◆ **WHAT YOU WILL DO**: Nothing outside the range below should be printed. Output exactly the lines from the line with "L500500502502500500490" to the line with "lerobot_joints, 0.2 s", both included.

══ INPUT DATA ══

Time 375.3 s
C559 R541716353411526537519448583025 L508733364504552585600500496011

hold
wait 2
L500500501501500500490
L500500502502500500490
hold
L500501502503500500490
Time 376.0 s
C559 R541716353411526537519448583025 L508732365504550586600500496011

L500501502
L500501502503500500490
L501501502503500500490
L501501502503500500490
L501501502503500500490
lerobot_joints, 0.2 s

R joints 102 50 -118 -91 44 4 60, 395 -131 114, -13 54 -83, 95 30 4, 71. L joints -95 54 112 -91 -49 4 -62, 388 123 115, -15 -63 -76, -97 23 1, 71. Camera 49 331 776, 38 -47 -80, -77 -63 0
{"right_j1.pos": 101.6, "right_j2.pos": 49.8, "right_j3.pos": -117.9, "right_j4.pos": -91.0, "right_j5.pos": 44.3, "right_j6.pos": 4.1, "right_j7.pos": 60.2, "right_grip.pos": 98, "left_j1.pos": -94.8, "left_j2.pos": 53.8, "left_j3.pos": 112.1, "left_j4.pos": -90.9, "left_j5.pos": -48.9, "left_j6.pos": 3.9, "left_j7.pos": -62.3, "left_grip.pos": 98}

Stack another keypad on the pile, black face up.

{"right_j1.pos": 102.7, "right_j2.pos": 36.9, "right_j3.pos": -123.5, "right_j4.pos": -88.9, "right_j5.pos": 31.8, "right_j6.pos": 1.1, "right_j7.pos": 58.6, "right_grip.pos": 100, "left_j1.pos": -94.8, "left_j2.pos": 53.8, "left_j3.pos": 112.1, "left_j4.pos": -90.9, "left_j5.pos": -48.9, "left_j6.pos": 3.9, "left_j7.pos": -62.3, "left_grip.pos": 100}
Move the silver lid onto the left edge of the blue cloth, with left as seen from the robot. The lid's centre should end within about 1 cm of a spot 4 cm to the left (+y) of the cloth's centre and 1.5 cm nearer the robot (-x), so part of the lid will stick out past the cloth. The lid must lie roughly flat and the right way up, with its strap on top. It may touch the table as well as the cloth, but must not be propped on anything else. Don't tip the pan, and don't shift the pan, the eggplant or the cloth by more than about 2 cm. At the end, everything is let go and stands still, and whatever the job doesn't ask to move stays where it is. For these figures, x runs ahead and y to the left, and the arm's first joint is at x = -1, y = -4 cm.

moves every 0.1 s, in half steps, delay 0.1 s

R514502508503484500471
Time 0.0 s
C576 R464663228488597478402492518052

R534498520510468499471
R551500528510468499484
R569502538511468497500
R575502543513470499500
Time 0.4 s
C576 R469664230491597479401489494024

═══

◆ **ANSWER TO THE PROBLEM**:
L500500502502500500490
hold
L500501502503500500490
Time 376.0 s
C559 R541716353411526537519448583025 L508732365504550586600500496011

L500501502
L500501502503500500490
L501501502503500500490
L501501502503500500490
L501501502503500500490
lerobot_joints, 0.2 s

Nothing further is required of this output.